Files
Abstract
This research examines the musical preferences, listening habits, and values of individuals who listen to a musical subgenre known as alternative country music (“alt-country”). Using a fine-tuned qualitative approach, I conducted 20 semi-structured, in-depth interviews with alt-country listeners located across the country to understand how fans conceptualize their musical affinities within the context of a highly polarizing and stigmatized music genre. I find that alternative country listeners engage in a unique set of musical practices that distinguish themselves from other actors in the musical field. Respondents participate in discourses of authenticity—personal, artistic, and regional—to legitimize alternative country music in terms of its artistic value, casting the subgenre as the most genuine successor to the country music tradition.
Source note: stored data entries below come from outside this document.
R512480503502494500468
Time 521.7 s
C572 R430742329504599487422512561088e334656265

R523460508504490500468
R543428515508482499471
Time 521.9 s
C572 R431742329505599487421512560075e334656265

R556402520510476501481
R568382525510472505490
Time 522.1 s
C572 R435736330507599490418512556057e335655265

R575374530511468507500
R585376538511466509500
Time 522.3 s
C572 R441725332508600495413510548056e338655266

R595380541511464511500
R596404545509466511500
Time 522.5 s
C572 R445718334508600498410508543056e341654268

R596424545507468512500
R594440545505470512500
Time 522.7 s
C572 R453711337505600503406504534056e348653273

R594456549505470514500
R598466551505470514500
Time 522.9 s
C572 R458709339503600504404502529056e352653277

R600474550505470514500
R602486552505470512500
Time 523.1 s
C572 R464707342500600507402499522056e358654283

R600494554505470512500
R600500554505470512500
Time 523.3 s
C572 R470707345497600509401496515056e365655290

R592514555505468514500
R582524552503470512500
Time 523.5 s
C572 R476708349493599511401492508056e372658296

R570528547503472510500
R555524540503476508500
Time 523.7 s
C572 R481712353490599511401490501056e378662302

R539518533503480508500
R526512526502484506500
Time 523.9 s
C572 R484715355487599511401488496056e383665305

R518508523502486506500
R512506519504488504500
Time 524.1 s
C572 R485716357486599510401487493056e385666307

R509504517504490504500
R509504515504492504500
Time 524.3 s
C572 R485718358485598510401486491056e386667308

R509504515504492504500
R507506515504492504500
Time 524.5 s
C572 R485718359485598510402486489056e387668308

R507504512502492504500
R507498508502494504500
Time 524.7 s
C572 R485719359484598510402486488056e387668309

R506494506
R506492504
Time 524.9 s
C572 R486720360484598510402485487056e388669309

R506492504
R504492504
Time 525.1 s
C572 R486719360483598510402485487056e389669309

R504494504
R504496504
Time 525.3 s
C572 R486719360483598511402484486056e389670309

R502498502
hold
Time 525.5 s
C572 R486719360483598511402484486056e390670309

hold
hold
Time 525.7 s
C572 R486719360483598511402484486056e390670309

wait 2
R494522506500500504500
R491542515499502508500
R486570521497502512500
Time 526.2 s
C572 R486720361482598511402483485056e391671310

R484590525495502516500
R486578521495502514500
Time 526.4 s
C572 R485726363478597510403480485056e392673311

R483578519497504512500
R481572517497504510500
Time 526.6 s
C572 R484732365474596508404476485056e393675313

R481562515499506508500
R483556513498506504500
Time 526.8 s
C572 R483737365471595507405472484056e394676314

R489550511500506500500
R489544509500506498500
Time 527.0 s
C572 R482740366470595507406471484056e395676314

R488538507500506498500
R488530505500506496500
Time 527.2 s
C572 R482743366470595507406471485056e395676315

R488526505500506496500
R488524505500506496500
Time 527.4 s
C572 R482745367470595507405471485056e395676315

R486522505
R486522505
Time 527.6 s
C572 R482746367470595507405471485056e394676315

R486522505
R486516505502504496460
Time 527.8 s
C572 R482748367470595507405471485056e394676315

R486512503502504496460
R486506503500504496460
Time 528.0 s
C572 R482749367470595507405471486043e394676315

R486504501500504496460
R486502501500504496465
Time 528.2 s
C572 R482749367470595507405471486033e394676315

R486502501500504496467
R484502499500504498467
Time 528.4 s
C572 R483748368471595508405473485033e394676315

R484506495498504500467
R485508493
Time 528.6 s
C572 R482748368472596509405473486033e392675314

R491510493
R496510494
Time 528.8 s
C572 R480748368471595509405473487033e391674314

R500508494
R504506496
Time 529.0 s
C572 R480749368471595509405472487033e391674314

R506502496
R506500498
In the process, listeners forge associations between musical genres and social categories that reinforce symbolic boundaries between classes of country music fans as well as others who are “really into music.” Crucially, I find structured variations in how listeners make political and regional assignments to the subgenre, reflecting a desire to frame musical affinities within the context of one’s own identity and experience. Situating these findings within scholarship on taste development and cultural legitimacy, I suggest that certain alt-country listeners may be considered both dominant over and marginalized by country music. The legitimating strategies adopted by these individuals simultaneously reflect processes of symbolic differentiation, exclusion, and resistance through music.